Sunday, June 17, 2012

Creating Album Art

Album art by Starr Weems for Mary Crowell
"Acolytes of the Machine" Starr Weems. 15x15 Transparent watercolor on 140 lb. paper. 

I was excited when Mary Crowell commissioned me to do the cover work for her new gaming-inspired solo album. It isn't often that I work with a client who has such a clear vision of what she wants for the final product. What did Mary want for her cover? An ornate, fantasy organ with multiple ranks of pipes, a dark-haired organist with her face reflected in a mirror and creepy stone children singing, all with a slight steampunk feel. Here is the process I went through to get to the image above. 

Step one: Research and sketch ideas
The first part of my research is to read the lyrics to the song that goes along with the image. I want to make sure that I understand the feel of the piece. I don't remember what a pipe organ looks like, so I also spend lots of time looking at pictures of different styles. I sketch out thumbnails of possible painting compositions. 

Step two: Develop one of the thumbnails
I choose the thumbnail I like the best and develop it into a preliminary sketch. 

I send the sketch to Mary for review. She confirms that we are headed in the right direction and has some suggestions on changes she would like. 

Step three: Revise the sketch

I spend some time playing with the images and moving some things around. I send it back to Mary. Ding, ding, ding! We have a winner. 

Step four: Create a clean sketch for paper transfer

I start from scratch on a new sheet of paper and redraw the image, making minor adjustments and leaving out any shading. This is the image that I will use to transfer to the watercolor paper. I go to Staples and have this picture enlarged from 9x9 to 15x15.

Step five: Create a value sketch

With watercolor pouring, it is especially important to have the value placement mapped out in advance. I complete a value sketch so that I know exactly where to paint the drawing gum. 

Preliminary sketch for "Acolytes of the Machine."  Starr Weems

Step six: Correct an unforeseen problem

With the value sketch complete, a problem with the design becomes apparent. I want the organist and the background to appear as two separate but related images. This way, I can capture both the looming quality of the ranks of pipes and the detail of the console. The adjustments that I made to the preliminary sketch have made the organist and pipe ranks too cohesive. I need some way to separate the console and the background. 

I put a piece of tracing paper over the value sketch and try different solutions. Adding a cloud of steam around the organist seems to work the best. I show the addition to Mary and she adds that she would like for the steam to be thin and wispy so that it does not obscure the creepy, glowy-eyed children. 

Step seven:  Transfer the image
I transfer the image to the watercolor paper using a graphite transfer sheet.

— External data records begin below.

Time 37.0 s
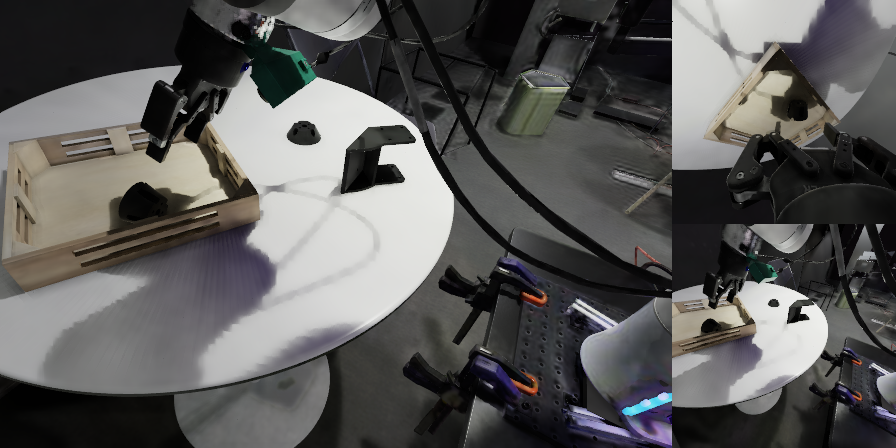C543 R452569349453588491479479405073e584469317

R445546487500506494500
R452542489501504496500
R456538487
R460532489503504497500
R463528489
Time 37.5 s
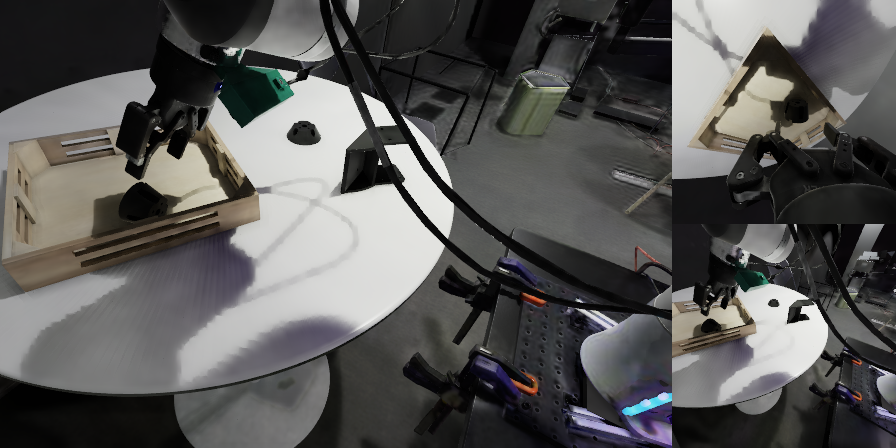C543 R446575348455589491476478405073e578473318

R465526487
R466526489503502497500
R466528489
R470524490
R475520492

The copy that I am tracing from is very low quality because Staples ran it off on their blueprint machine, but I have the value sketch to reference. 

Step eight: First pour
I mask the brightest values with drawing gum and pour the first layer!

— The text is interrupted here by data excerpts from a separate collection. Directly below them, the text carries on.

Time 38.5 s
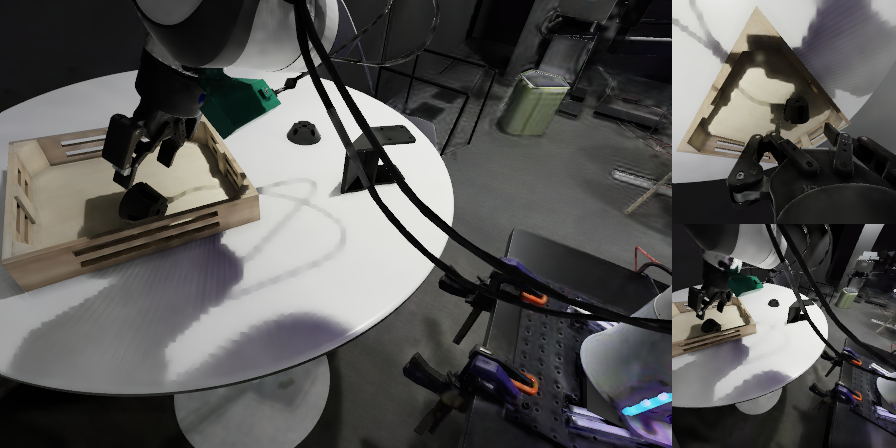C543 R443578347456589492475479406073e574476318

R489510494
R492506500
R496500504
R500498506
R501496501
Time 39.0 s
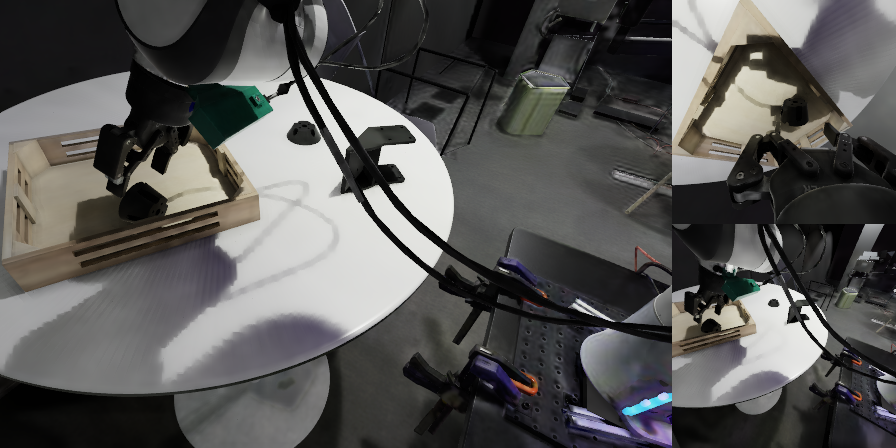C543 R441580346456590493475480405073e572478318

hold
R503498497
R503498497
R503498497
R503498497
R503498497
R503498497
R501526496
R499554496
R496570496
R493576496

To make sure that the steam is wispy, I decide to use a paper towel to lift out the color on each layer that I pour. 

Now I set it aside to dry for a few hours.

Step nine: Second pour
Following my value sketch, I mask out the next lightest values with the drawing gum. 

I am ready to pour the second layer. 

I get impatient this time and dry the painting with a hair dryer so that I can get another pour in before the day is over. 

Step ten: Third pour

I mask the next lightest value with the drawing gum. 

And pour...

I let it dry. I think one more layer will do the trick. 

Step eleven: Fourth pour

I mask and pour the final layer.

I really, really want to be impatient and remove the masking to see what my picture is looking like underneath, but I wait because I know I will be heartbroken if I jump the gun and rip the paper. 

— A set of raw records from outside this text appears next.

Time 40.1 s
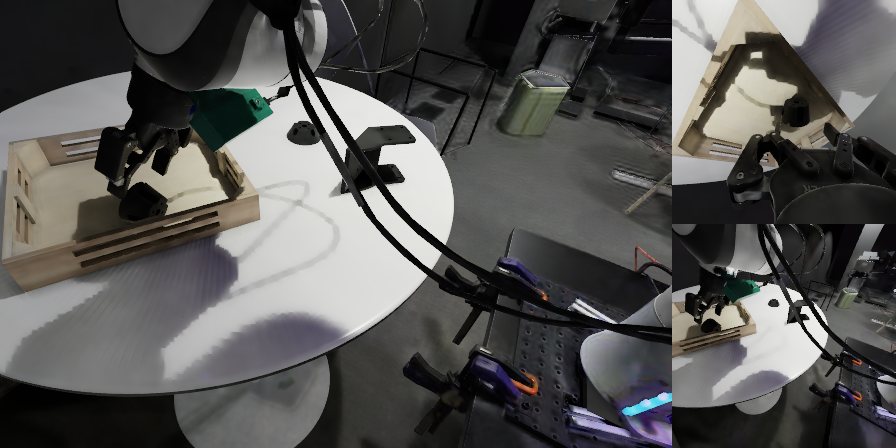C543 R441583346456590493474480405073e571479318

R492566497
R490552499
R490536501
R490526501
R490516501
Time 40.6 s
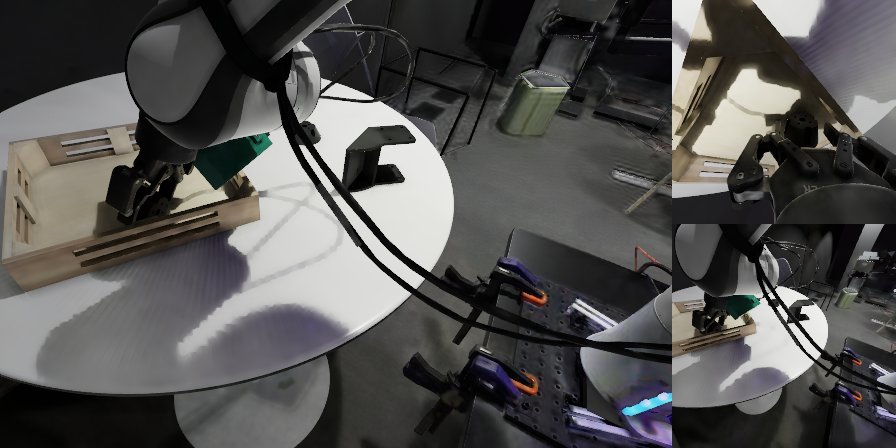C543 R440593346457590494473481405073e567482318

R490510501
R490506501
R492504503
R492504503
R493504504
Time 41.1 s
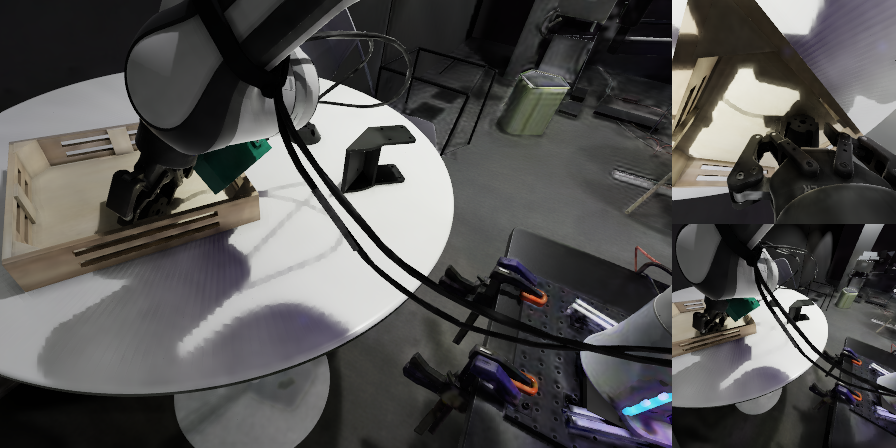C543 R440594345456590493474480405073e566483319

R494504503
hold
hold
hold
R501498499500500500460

Step twelve: Remove drawing gum
Finally! The piece is dry and I get to remove the drawing gum with a special eraser. 

Now I can see what I have to work with. 

The lines are rough and there are no details painted in yet. 

Step thirteen: Scrub
I use a scrubber brush and a melamine sponge to soften the lines and move some of the paint around. 

Now I have all of the scrubbing finished and the piece is ready for some direct paint. 

Step fourteen: Add detail with direct paint
I add some detail...

And more...

And more...

I'm finished! I send the image to Mary for review and she loves it. Now I am all set to work on the back cover of the album. 

Questions? Contact me or leave a comment below. To see more step-by-step photos of how paintings like this one are created, see Start to Finish: Pouring Watercolor. You can also connect with me on Facebook to see my latest work. 


  1. Oh thank you for posting this, Starr! Simon and I really enjoyed reading this and getting all the updates last week. The art is GORGEOUS and creepy and wonderful. Eeeee!

    1. I am so glad you enjoyed the process. I'm working on ideas for Rupus as we speak.

  2. did you literally "pour" the watercolor onto the paper?

  3. did you literally "pour" the watercolor onto the paper?

  4. Yes! Well, I actually squirt it on with pipettes from a science supply store.